Scientific knowledge is primarily inductive. A scientific law — Newton's law of gravitation, the germ theory of disease, the theory of evolution by natural selection — is an inductive generalisation from observed evidence. This means scientific knowledge is always, in principle, provisional. No amount of confirming evidence makes a scientific theory certain. The black swan can always appear. Einstein's general relativity did not refute Newton's gravity because Newton was lying; it revealed that Newton's theory was an excellent inductive approximation for most conditions, which broke down at relativistic speeds and scales.
This is not a weakness of science — it is what makes science progressive. A theory that can be overturned by new evidence is one that is genuinely attempting to describe the world, rather than merely elaborating logical consequences of its own assumptions. But it does mean that when you say "science has proven X," you are being imprecise in a philosophically important way. Science has provided very strong inductive evidence for X. The difference matters.
The Theory of Knowledge connection
For students studying IB Theory of Knowledge, the deductive/inductive distinction maps directly onto several of TOK's central questions. How do different Areas of Knowledge establish their claims? What kinds of certainty are available in mathematics versus the natural sciences? What is the relationship between evidence and knowledge?
TOK asks students to reflect on the "methods" of different disciplines. The core insight this article provides is that those methods differ in their logical structure — and that difference determines what kind of certainty each discipline can offer. Mathematics proves its conclusions deductively and achieves a kind of necessity that science, for all its power, cannot match. Science reasons inductively from evidence and achieves a kind of breadth and applicability that pure mathematics, for all its rigour, cannot reach on its own. Both are genuine forms of knowledge; they are simply different kinds.

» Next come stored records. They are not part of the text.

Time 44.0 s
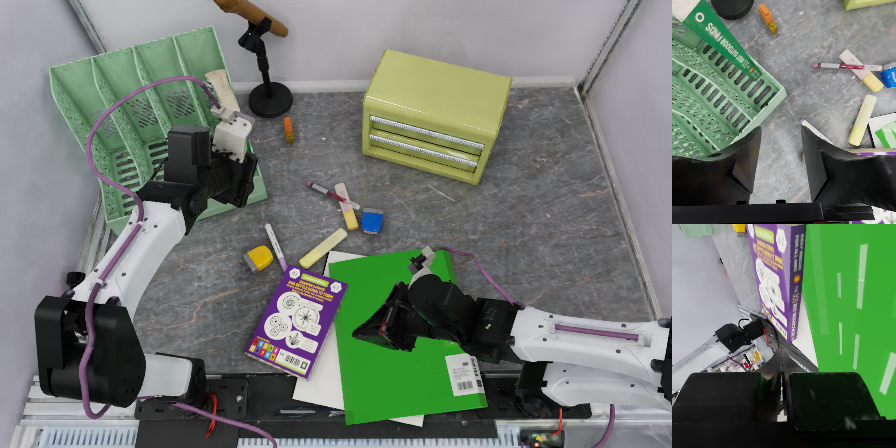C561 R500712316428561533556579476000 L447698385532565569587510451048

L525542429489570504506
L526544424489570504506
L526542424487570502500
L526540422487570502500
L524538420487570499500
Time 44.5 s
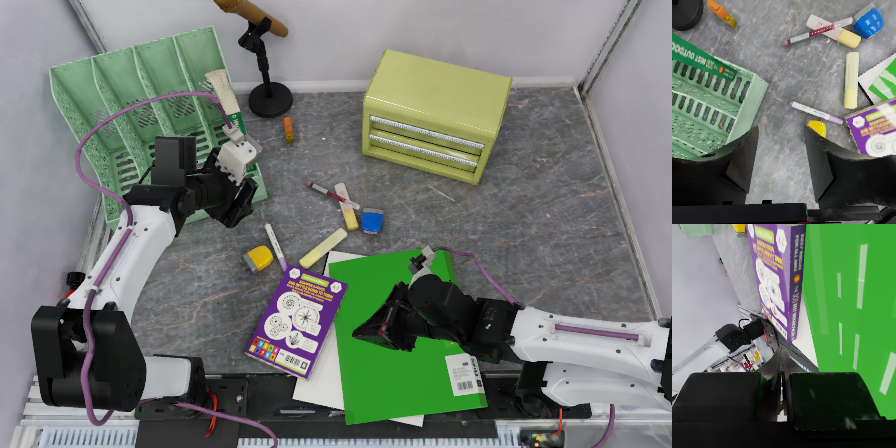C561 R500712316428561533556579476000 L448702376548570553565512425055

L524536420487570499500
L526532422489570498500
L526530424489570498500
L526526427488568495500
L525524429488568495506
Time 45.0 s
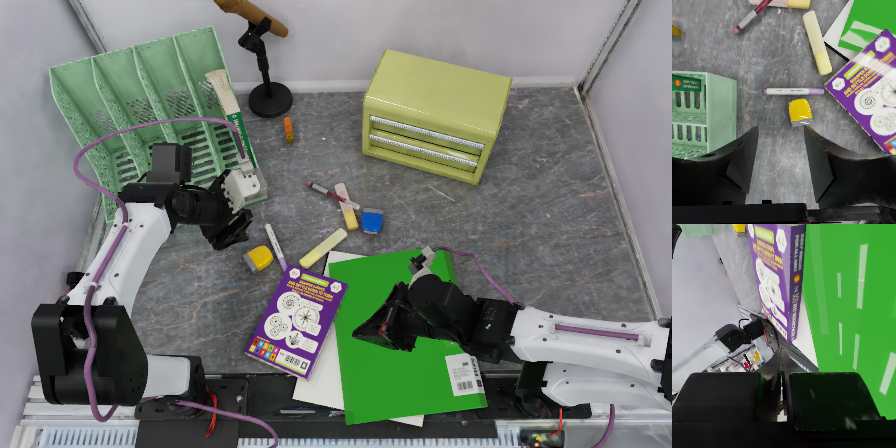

Connecting to the rest of this package
In Article A3, you will take the concepts from A1 and A2 and combine them into a complete evaluative toolkit. An argument is not simply deductive or inductive — it is also valid or invalid (if deductive), or strong or weak (if inductive), and sound or unsound (depending on whether the premises are actually true). These are the terms that allow you to say not just what kind of argument you have, but whether it is a good one. That is the final step in equipping yourself to evaluate any philosophical argument you encounter.
And beyond this package, the problem of induction — Hume's challenge — will surface again in Package B (Epistemology), where it connects to broader questions about the nature and limits of human knowledge. Hume's conclusion that inductive reasoning cannot be rationally justified is not just a result about logic; it is one of the most radical claims in the history of epistemology. When you arrive at Package B and ask "What can we know?", you will find that Hume's shadow has arrived before you.